Oscar Isaac em Aniquilação, transmitido pela Netflix
Após expedições fracassadas das quais apenas o sargento Kane (Oscar Isaac) conseguiu retornar, uma equipe de cinco cientistas – incluindo a bióloga Lena, esposa de Kane (Natalie Portman) – entra na área, colocando em risco seu já precário destino. Uma busca científica e filosófica em um reino onde as leis da natureza são subvertidas, Aniquilação (baseado no romance de Jeff VanderMeer) começa exatamente onde termina Ex Machina: a encenação de um mundo – Área um universo hiper-humano pronto para ser ativado. Uma reformulação contemporânea de filmes cult do gênero (The Thing, Alien, Stalker), a obra de Garland eleva-se a um mundo onde tudo parece ser o que não é: as cores brilhantes e mutáveis do Glow são sombras de um canto de sereia que leva a o sono eterno; uma beleza aparente onde a luz cega, as cores mudam e a personalidade desaparece junto com a humanidade.
4. 28 dias depois
Distopia em Londres
Se o mundo de Alex Garland consegue dialogar com as profundezas da consciência humana, estimulando as sinapses como uma série de choques eléctricos, é sobretudo pela sua capacidade de entrar no universo cinematográfico, traduzindo o inconsciente em palavras escritas ou audiovisuais contemporâneas e. o imaginário coletivo. É o caso de Guerra Civil, e foi o que aconteceu em 2002 com o roteiro de 28 Dias Depois, terror de ficção científica dirigido por Danny Boyle em que o mensageiro irlandês Jim (Cillian Murphy) é chamado a sobreviver em um mundo habitado por humanos transformados em zumbis. Afinal, em 28 dias tudo começa durante uma blitz realizada por um grupo de ativistas dos direitos dos animais que liberta chimpanzés submetidos à visualização forçada de imagens violentas e portadores de um vírus desconhecido e perigoso. 28 dias após este evento, Jim acorda em uma Londres deserta, fantasmagórica e aparentemente desabitada. Será o início de uma Odisseia com implicações terríveis. Mas 28 Dias Depois é também uma obra que, se for minuciosamente investigada, liberta-se dos seus limites diegéticos para se tornar uma visão espelhada dos motins que se espalham por todo o mundo devido a governos ineptos que são surdos às necessidades do seu próprio povo.

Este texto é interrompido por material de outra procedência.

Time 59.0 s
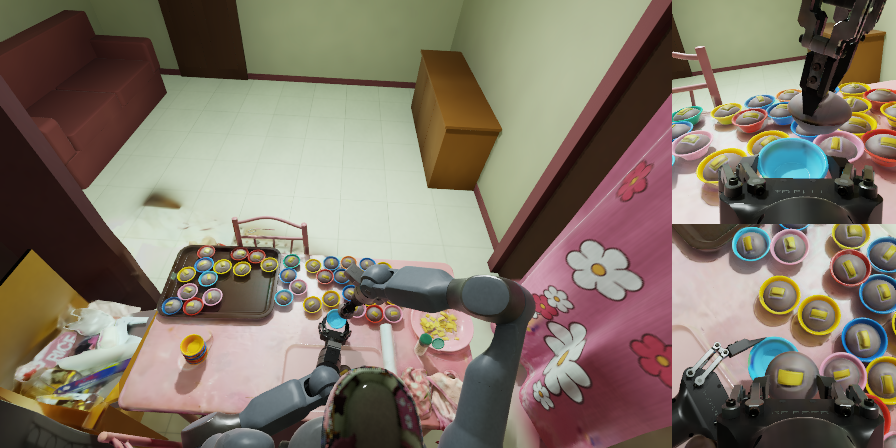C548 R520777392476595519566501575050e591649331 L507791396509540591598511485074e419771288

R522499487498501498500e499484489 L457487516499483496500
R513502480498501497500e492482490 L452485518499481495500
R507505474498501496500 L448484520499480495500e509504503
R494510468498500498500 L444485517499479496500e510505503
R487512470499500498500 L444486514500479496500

Brendan Gleeson, Cillian Murphy e Naomie Harris estrelam 28 Dias Depois
Um ímpeto alimentado também pelo habitual desejo humano de passar para um papel divino, superando os limites da medicina e do conhecimento, que será reiterado no roteiro do subsequente Sunshine (Danny Boyle, 2007). Assim como será com o Flare of Annihilation, mesmo 28 dias depois, o que regride a humanidade ao estado de perdedora e restaura a ordem das coisas é a presença de uma natureza alienígena, sujeita a mutação, causa e consequência do declínio humano; criação rebelde e instrumento de morte para uma humanidade que aspira à divindade, o vírus que torna tudo morto-vivo é uma pedra angular que restabelece um status quo primordial, onde o homem retorna ao seu papel passivo, contemplativo e nunca ativo dentro do curso natural das coisas . Ele é um observador, um espectador e uma testemunha imóvel de uma civilização que, em vez de evoluir, destrói, corrói, aniquila.